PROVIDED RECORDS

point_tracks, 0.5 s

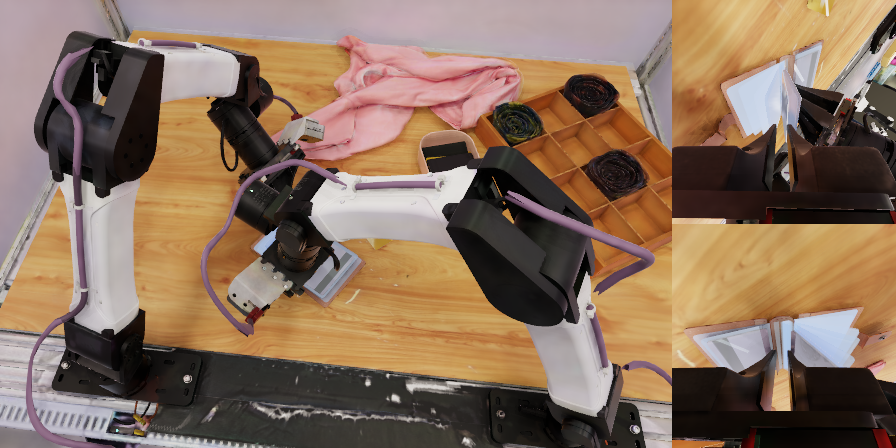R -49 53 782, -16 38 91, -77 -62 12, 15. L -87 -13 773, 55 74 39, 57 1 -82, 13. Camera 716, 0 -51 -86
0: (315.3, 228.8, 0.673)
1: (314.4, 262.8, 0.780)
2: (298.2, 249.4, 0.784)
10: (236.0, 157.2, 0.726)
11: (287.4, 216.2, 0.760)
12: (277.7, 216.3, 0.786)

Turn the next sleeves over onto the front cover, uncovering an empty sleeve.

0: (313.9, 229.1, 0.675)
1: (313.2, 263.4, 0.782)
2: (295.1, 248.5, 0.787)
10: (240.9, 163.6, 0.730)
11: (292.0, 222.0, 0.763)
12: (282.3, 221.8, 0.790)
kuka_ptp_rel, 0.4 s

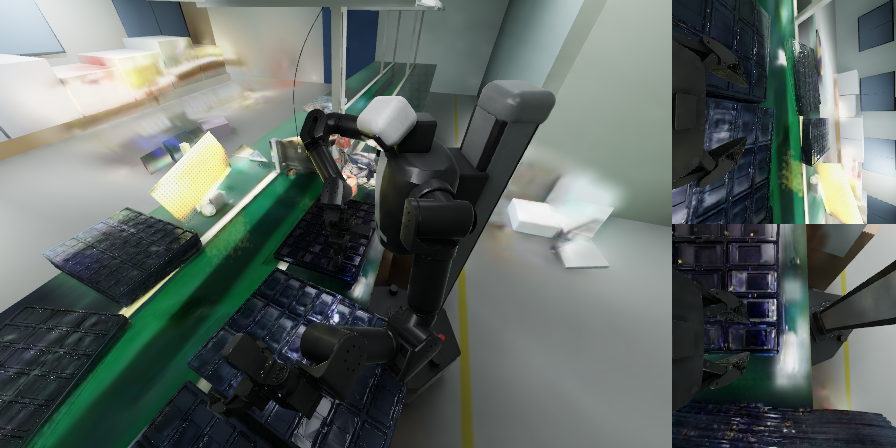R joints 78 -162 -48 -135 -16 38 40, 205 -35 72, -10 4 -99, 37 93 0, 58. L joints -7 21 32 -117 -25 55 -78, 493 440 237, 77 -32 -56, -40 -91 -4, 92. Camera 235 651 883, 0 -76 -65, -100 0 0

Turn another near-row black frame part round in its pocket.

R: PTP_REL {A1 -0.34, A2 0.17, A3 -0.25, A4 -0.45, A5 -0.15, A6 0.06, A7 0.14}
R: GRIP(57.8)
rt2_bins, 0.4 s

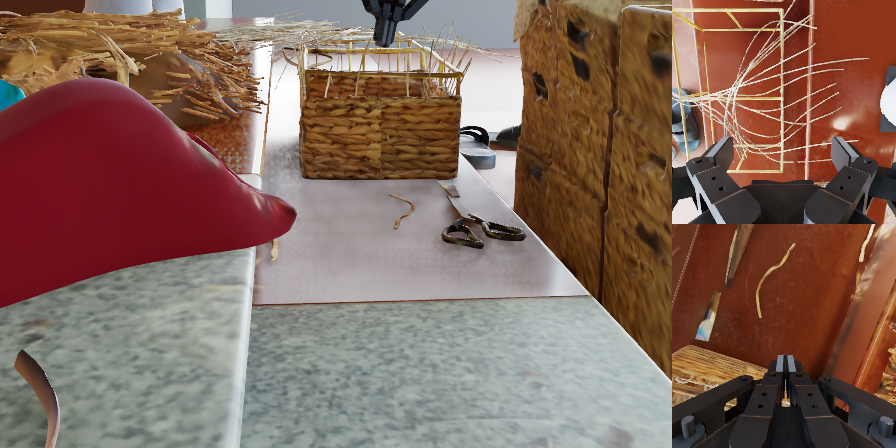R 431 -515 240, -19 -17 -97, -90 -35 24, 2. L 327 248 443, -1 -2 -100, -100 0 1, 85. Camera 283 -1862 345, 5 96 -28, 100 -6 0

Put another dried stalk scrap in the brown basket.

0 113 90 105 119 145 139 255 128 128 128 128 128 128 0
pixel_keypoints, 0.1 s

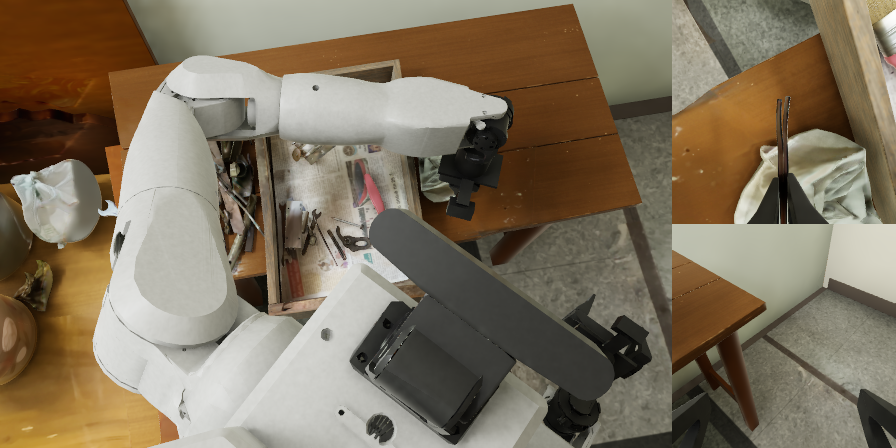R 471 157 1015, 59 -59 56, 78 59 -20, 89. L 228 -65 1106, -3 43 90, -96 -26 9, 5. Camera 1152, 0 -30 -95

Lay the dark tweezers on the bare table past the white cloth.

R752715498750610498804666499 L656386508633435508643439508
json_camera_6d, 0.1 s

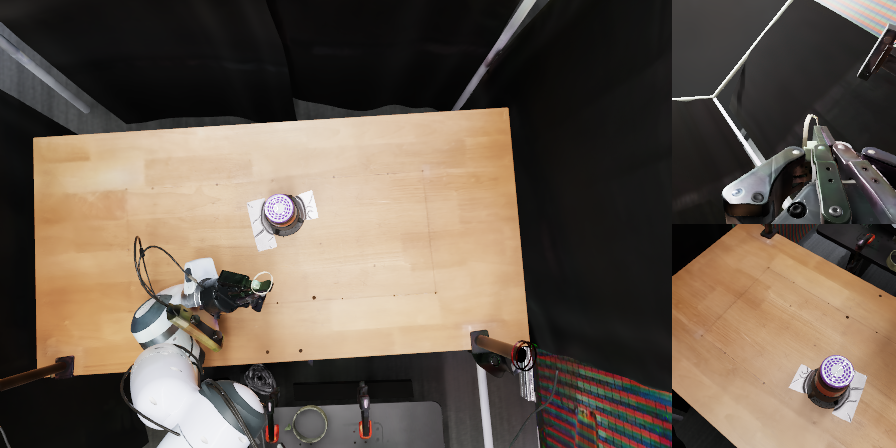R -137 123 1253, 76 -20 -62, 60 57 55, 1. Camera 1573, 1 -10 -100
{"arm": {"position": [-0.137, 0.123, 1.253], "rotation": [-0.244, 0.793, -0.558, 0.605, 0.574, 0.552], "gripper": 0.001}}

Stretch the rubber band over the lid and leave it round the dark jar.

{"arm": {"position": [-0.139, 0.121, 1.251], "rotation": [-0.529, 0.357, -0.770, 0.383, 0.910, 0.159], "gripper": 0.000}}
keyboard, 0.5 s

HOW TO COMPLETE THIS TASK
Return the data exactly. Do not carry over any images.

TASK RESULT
point_tracks, 0.5 s

R -49 53 782, -16 38 91, -77 -62 12, 15. L -87 -13 773, 55 74 39, 57 1 -82, 13. Camera 716, 0 -51 -86
0: (315.3, 228.8, 0.673)
1: (314.4, 262.8, 0.780)
2: (298.2, 249.4, 0.784)
10: (236.0, 157.2, 0.726)
11: (287.4, 216.2, 0.760)
12: (277.7, 216.3, 0.786)

Turn the next sleeves over onto the front cover, uncovering an empty sleeve.

0: (313.9, 229.1, 0.675)
1: (313.2, 263.4, 0.782)
2: (295.1, 248.5, 0.787)
10: (240.9, 163.6, 0.730)
11: (292.0, 222.0, 0.763)
12: (282.3, 221.8, 0.790)
kuka_ptp_rel, 0.4 s

R joints 78 -162 -48 -135 -16 38 40, 205 -35 72, -10 4 -99, 37 93 0, 58. L joints -7 21 32 -117 -25 55 -78, 493 440 237, 77 -32 -56, -40 -91 -4, 92. Camera 235 651 883, 0 -76 -65, -100 0 0

Turn another near-row black frame part round in its pocket.

R: PTP_REL {A1 -0.34, A2 0.17, A3 -0.25, A4 -0.45, A5 -0.15, A6 0.06, A7 0.14}
R: GRIP(57.8)
rt2_bins, 0.4 s

R 431 -515 240, -19 -17 -97, -90 -35 24, 2. L 327 248 443, -1 -2 -100, -100 0 1, 85. Camera 283 -1862 345, 5 96 -28, 100 -6 0

Put another dried stalk scrap in the brown basket.

0 113 90 105 119 145 139 255 128 128 128 128 128 128 0
pixel_keypoints, 0.1 s

R 471 157 1015, 59 -59 56, 78 59 -20, 89. L 228 -65 1106, -3 43 90, -96 -26 9, 5. Camera 1152, 0 -30 -95

Lay the dark tweezers on the bare table past the white cloth.

R752715498750610498804666499 L656386508633435508643439508
json_camera_6d, 0.1 s

R -137 123 1253, 76 -20 -62, 60 57 55, 1. Camera 1573, 1 -10 -100
{"arm": {"position": [-0.137, 0.123, 1.253], "rotation": [-0.244, 0.793, -0.558, 0.605, 0.574, 0.552], "gripper": 0.001}}

Stretch the rubber band over the lid and leave it round the dark jar.

{"arm": {"position": [-0.139, 0.121, 1.251], "rotation": [-0.529, 0.357, -0.770, 0.383, 0.910, 0.159], "gripper": 0.000}}
keyboard, 0.5 s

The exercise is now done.